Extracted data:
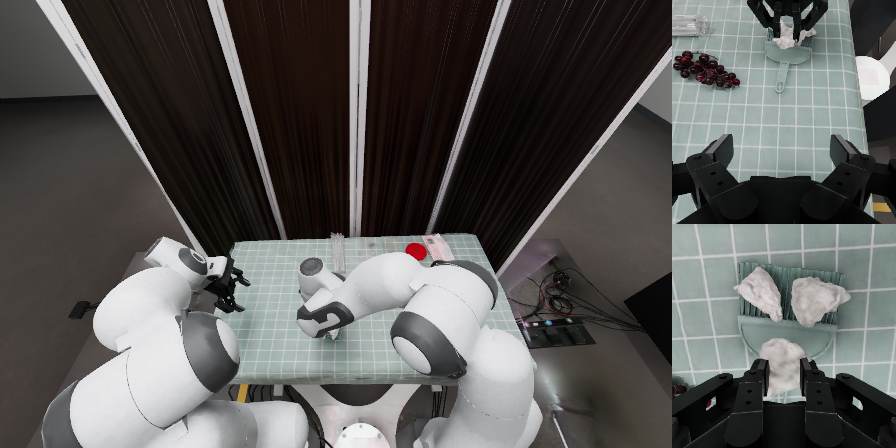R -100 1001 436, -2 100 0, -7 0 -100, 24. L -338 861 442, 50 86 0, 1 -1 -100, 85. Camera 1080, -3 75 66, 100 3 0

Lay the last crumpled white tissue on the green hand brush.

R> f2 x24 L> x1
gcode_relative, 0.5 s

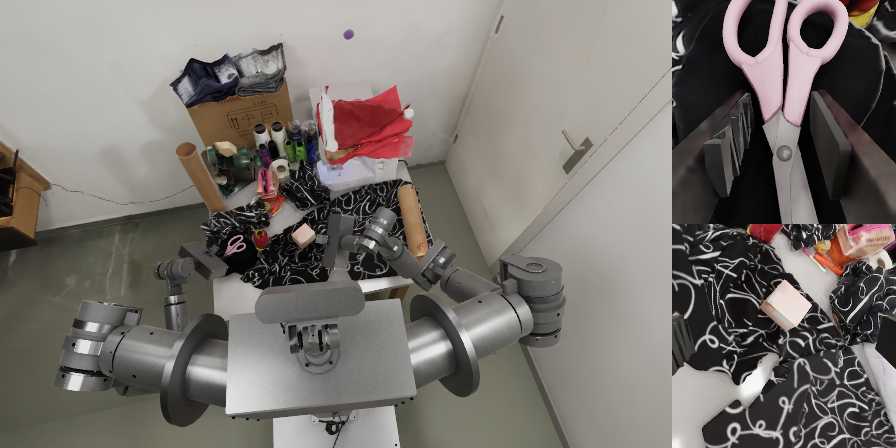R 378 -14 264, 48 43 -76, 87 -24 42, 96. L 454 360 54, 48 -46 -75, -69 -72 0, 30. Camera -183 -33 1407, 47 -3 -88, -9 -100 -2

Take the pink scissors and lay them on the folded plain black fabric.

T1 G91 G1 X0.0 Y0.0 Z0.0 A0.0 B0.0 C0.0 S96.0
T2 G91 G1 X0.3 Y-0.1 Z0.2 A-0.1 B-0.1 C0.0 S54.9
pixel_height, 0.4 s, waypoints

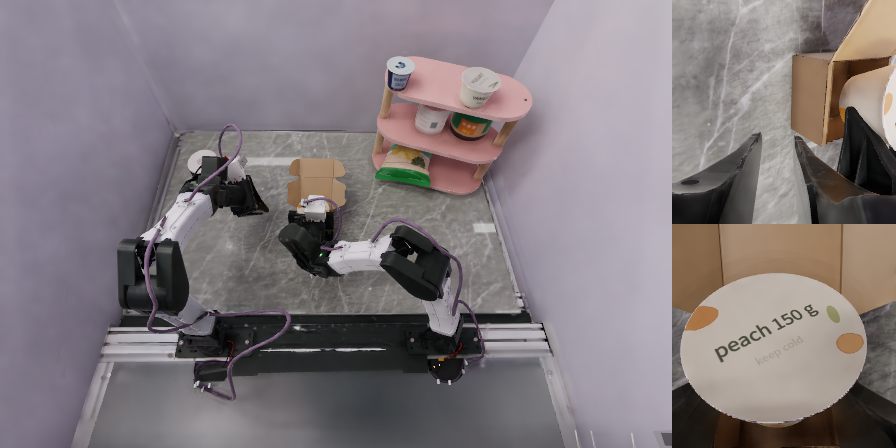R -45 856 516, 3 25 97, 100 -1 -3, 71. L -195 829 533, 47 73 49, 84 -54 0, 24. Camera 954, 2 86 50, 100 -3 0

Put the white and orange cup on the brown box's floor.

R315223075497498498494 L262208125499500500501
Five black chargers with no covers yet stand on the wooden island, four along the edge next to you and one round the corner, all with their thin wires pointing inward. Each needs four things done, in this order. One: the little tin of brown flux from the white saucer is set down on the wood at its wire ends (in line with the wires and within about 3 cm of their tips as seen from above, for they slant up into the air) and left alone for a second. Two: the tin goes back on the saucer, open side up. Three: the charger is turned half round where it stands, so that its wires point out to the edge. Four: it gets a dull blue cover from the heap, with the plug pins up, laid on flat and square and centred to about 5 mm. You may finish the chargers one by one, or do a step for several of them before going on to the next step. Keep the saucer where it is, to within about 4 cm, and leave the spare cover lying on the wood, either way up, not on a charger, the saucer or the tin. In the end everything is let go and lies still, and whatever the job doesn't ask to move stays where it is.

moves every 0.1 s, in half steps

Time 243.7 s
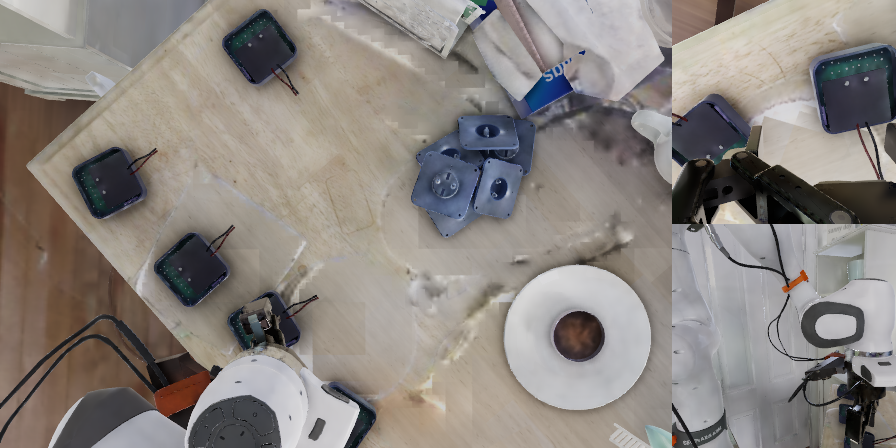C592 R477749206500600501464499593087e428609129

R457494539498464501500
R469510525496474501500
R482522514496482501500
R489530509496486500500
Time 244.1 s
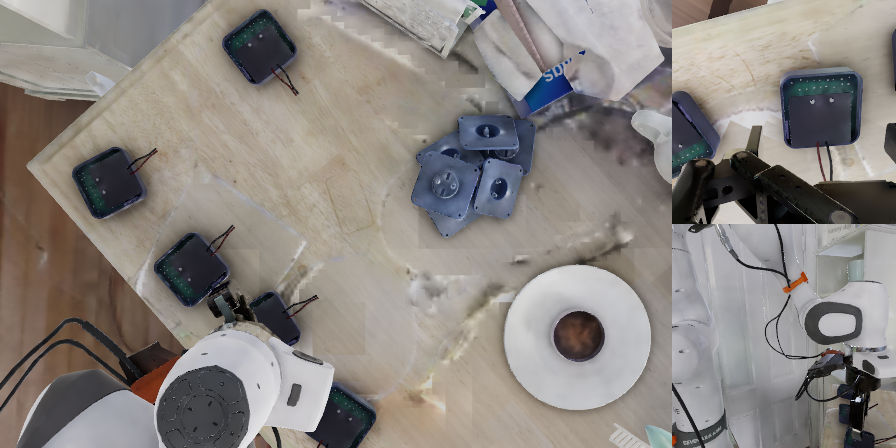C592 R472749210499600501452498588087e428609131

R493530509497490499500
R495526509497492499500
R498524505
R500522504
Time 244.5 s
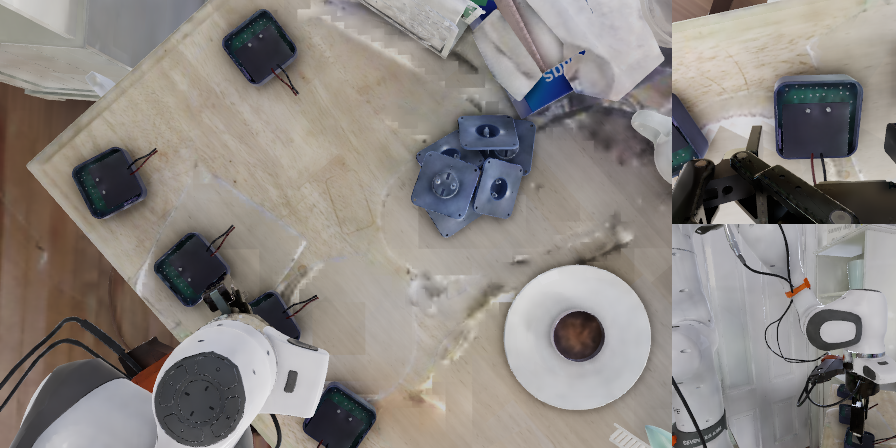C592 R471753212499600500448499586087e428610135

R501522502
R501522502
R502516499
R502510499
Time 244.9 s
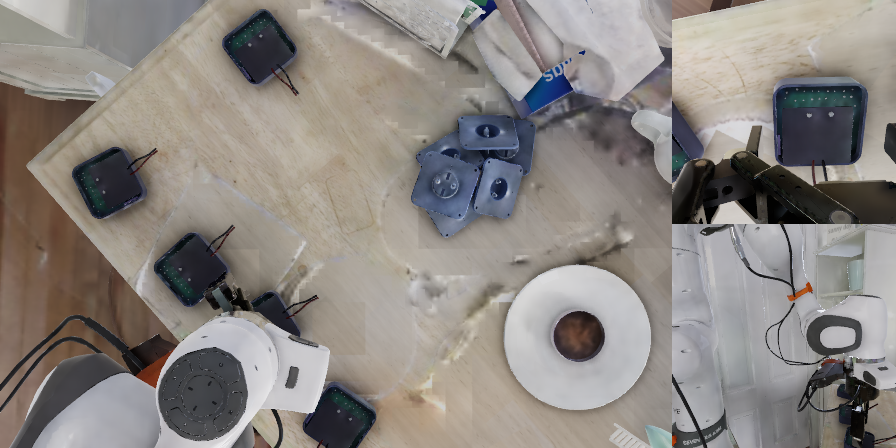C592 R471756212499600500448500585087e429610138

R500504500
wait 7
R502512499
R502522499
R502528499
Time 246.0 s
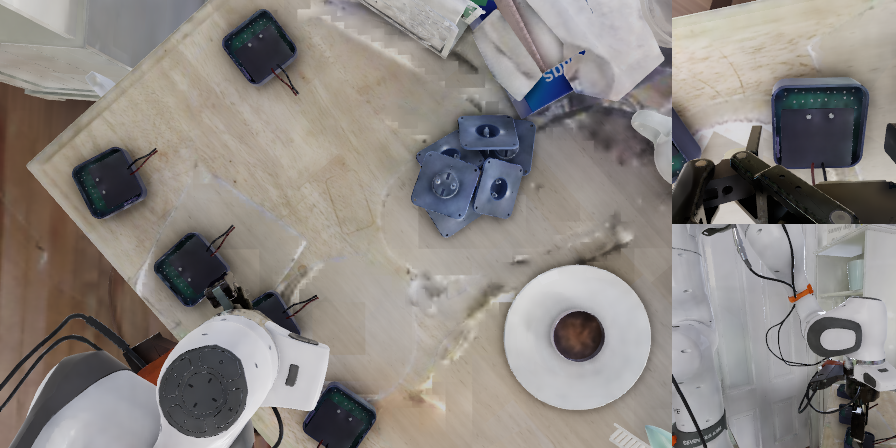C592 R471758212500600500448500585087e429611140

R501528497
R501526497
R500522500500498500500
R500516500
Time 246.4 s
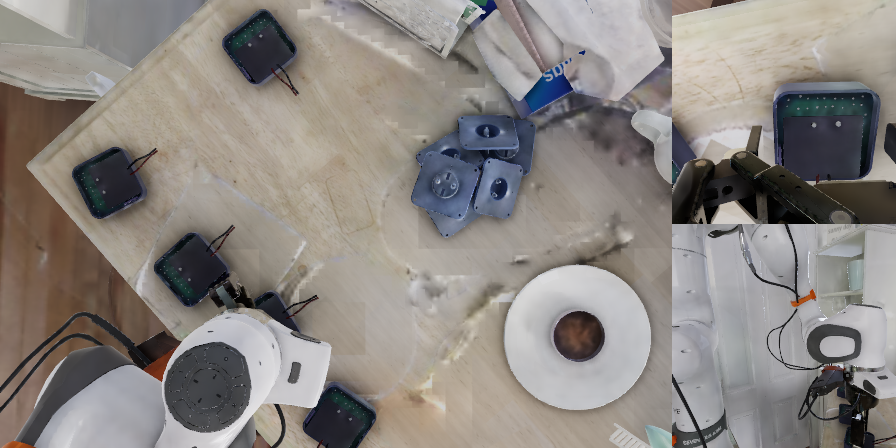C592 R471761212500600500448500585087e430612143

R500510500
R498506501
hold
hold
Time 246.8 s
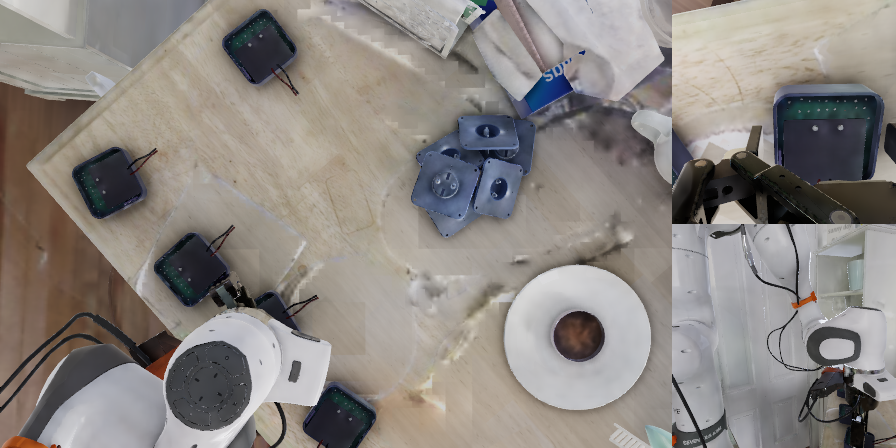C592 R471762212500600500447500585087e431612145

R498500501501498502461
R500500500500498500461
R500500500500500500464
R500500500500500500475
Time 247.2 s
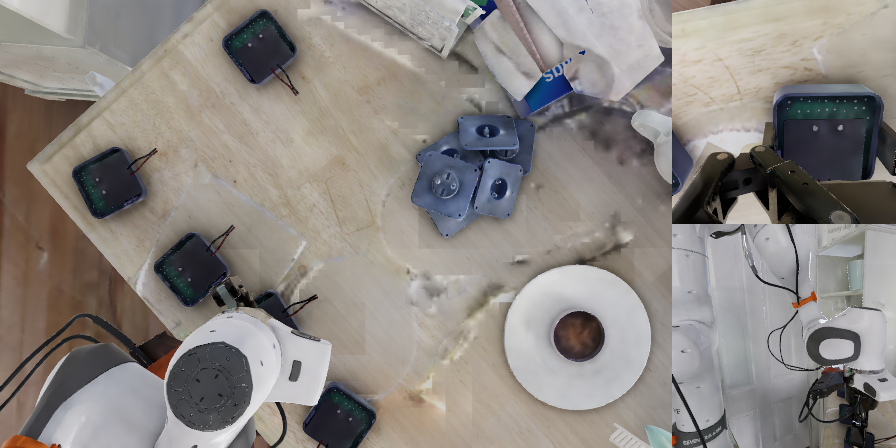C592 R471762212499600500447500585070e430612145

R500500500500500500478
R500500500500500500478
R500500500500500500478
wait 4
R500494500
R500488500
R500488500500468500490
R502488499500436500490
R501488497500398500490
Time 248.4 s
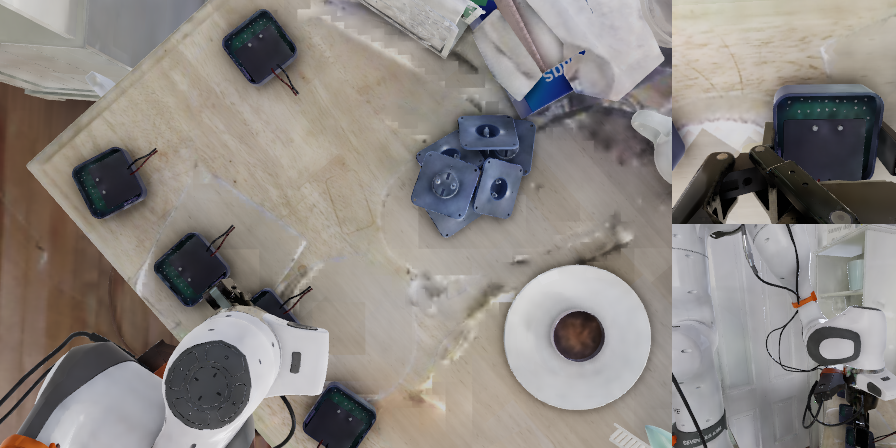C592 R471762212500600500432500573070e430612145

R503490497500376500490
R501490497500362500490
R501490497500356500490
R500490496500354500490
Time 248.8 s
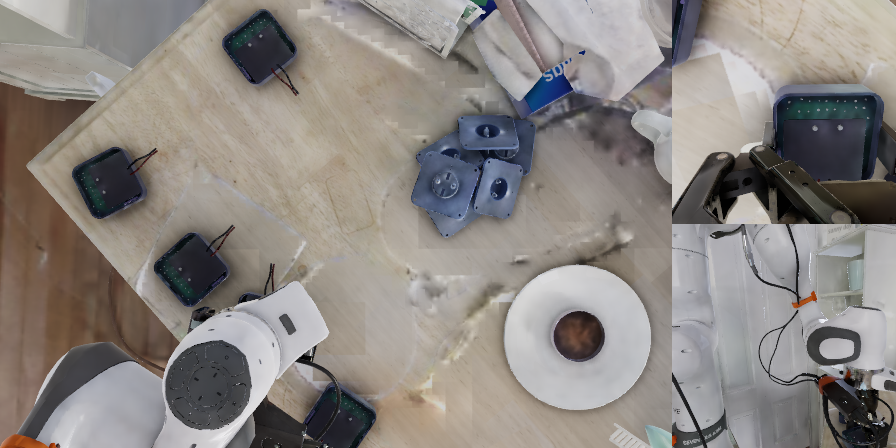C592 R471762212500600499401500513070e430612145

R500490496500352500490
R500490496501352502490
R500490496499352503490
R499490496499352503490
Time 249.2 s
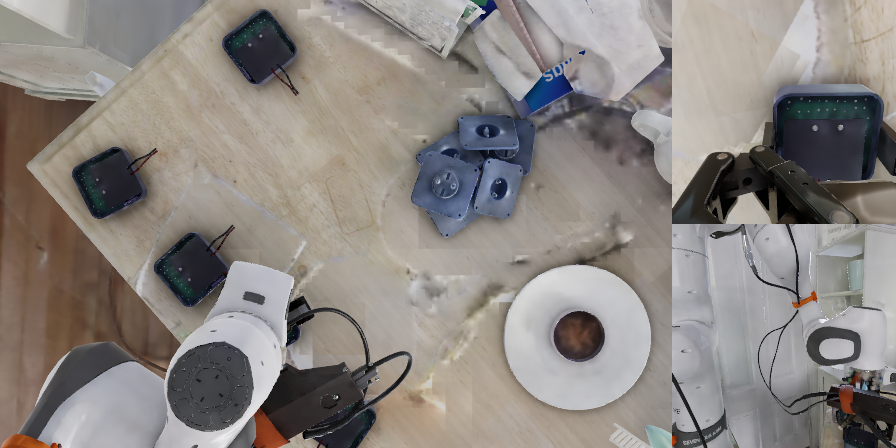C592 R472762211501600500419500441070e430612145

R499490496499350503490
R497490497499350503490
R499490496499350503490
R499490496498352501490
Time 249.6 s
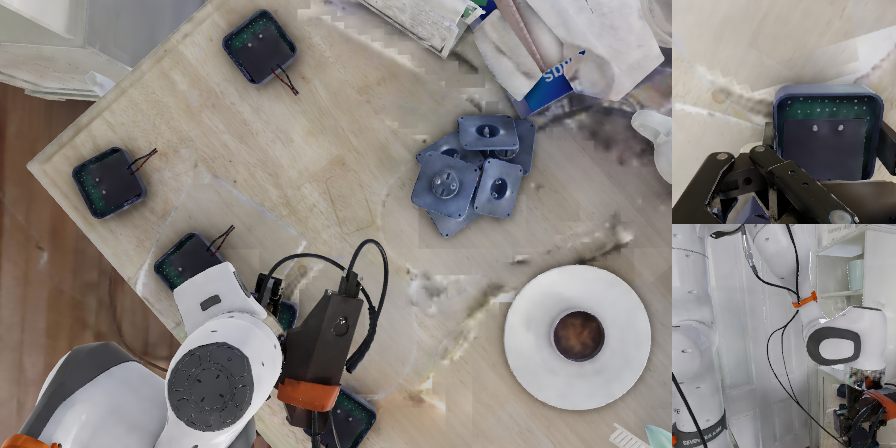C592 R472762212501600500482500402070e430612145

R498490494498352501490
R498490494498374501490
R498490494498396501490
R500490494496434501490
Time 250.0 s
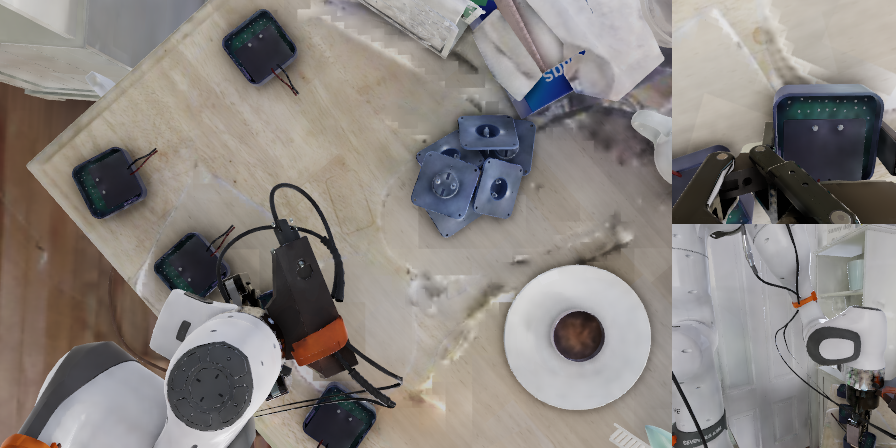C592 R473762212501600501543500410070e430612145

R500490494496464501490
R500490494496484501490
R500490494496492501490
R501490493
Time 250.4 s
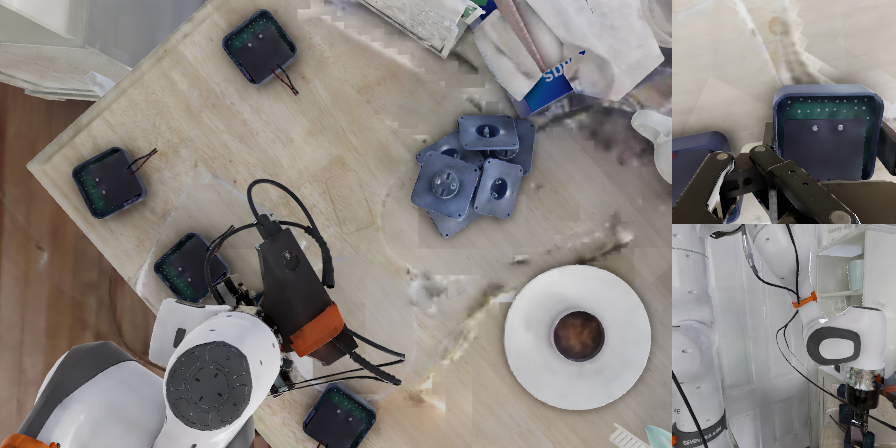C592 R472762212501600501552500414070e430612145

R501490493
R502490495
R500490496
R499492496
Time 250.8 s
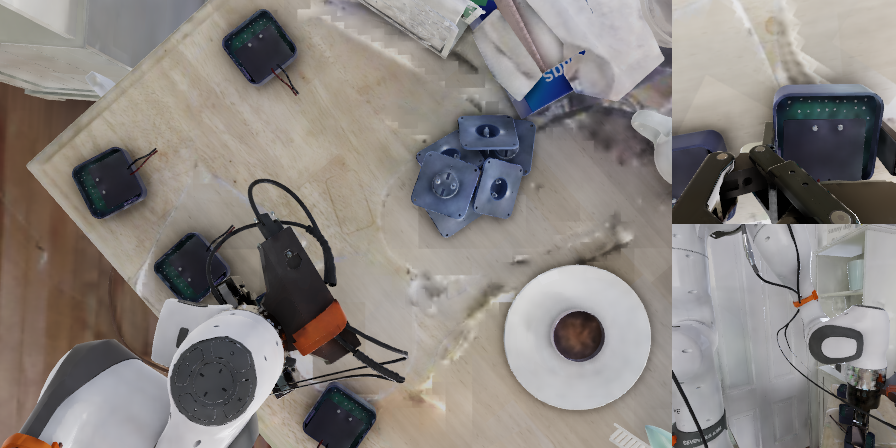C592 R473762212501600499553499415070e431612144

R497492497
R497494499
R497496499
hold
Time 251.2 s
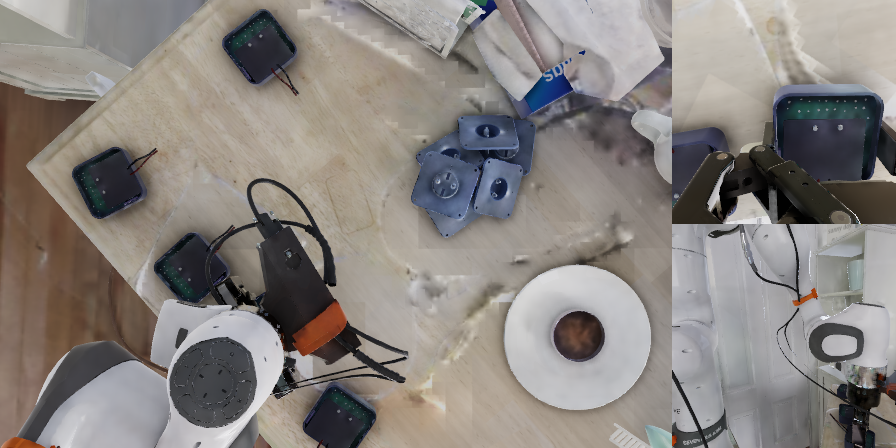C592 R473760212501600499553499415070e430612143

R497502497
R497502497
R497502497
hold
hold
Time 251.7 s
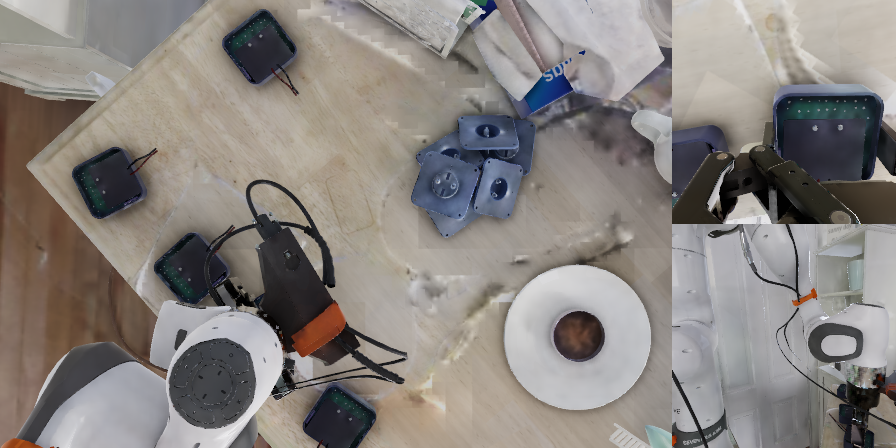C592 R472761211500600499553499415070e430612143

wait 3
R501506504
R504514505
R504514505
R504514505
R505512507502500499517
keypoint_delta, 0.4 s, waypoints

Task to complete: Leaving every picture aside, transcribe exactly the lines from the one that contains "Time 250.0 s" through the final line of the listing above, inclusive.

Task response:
Time 250.0 s
C592 R473762212501600501543500410070e430612145

R500490494496464501490
R500490494496484501490
R500490494496492501490
R501490493
Time 250.4 s
C592 R472762212501600501552500414070e430612145

R501490493
R502490495
R500490496
R499492496
Time 250.8 s
C592 R473762212501600499553499415070e431612144

R497492497
R497494499
R497496499
hold
Time 251.2 s
C592 R473760212501600499553499415070e430612143

R497502497
R497502497
R497502497
hold
hold
Time 251.7 s
C592 R472761211500600499553499415070e430612143

wait 3
R501506504
R504514505
R504514505
R504514505
R505512507502500499517
keypoint_delta, 0.4 s, waypoints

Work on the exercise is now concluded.